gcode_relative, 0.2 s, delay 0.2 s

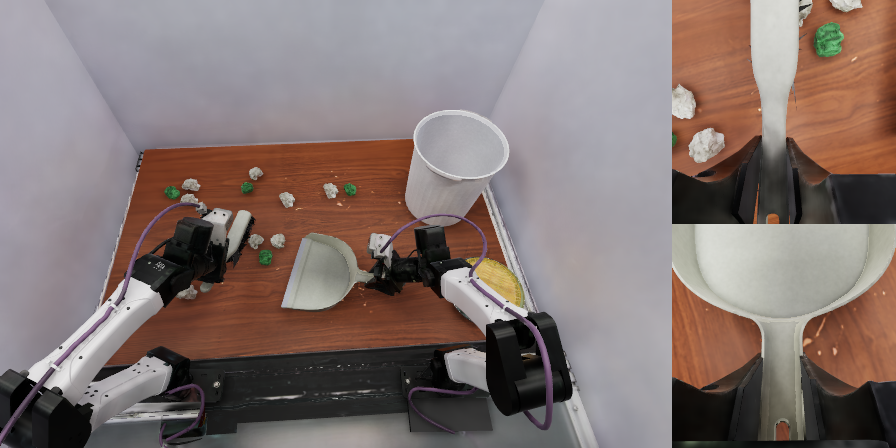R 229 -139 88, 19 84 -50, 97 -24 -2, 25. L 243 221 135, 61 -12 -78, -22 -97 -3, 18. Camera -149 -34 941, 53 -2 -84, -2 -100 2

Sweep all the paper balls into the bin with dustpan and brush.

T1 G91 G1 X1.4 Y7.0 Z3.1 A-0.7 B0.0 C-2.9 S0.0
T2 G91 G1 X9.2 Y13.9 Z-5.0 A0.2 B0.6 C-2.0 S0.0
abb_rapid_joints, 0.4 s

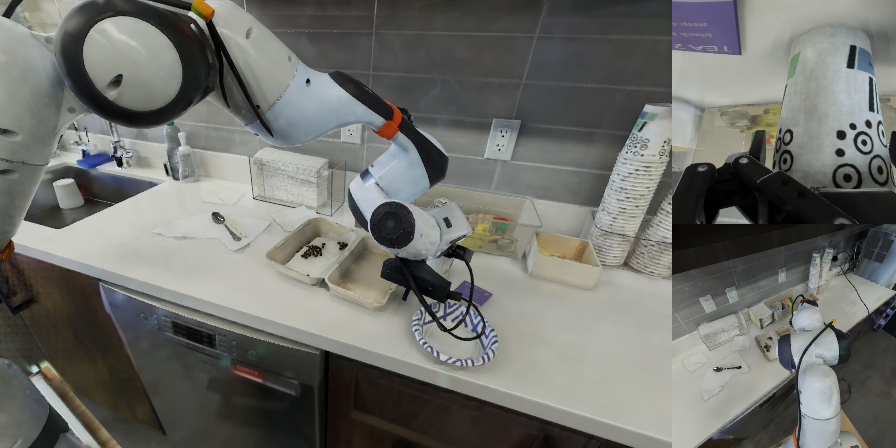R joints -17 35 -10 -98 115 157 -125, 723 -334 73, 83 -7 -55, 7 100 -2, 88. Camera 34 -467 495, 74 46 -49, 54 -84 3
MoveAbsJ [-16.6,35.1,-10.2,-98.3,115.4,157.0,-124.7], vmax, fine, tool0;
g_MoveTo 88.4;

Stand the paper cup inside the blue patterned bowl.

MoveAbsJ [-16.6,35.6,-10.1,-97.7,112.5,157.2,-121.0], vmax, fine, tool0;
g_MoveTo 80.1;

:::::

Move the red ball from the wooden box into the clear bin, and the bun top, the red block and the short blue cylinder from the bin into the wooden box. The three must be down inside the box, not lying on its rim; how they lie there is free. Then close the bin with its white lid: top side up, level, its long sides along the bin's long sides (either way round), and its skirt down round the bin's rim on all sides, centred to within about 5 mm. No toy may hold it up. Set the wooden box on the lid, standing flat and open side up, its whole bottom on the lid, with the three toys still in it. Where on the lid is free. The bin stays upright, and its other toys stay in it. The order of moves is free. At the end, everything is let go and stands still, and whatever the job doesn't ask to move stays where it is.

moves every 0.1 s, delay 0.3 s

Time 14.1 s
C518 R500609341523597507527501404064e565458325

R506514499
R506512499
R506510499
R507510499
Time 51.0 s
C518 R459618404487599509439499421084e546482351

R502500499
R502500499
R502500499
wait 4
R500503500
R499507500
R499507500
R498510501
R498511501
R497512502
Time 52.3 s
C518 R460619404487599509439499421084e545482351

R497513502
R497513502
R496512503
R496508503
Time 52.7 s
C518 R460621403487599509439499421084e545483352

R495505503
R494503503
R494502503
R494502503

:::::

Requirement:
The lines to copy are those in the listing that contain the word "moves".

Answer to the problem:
Move the red ball from the wooden box into the clear bin, and the bun top, the red block and the short blue cylinder from the bin into the wooden box. The three must be down inside the box, not lying on its rim; how they lie there is free. Then close the bin with its white lid: top side up, level, its long sides along the bin's long sides (either way round), and its skirt down round the bin's rim on all sides, centred to within about 5 mm. No toy may hold it up. Set the wooden box on the lid, standing flat and open side up, its whole bottom on the lid, with the three toys still in it. Where on the lid is free. The bin stays upright, and its other toys stay in it. The order of moves is free. At the end, everything is let go and stands still, and whatever the job doesn't ask to move stays where it is.
moves every 0.1 s, delay 0.3 s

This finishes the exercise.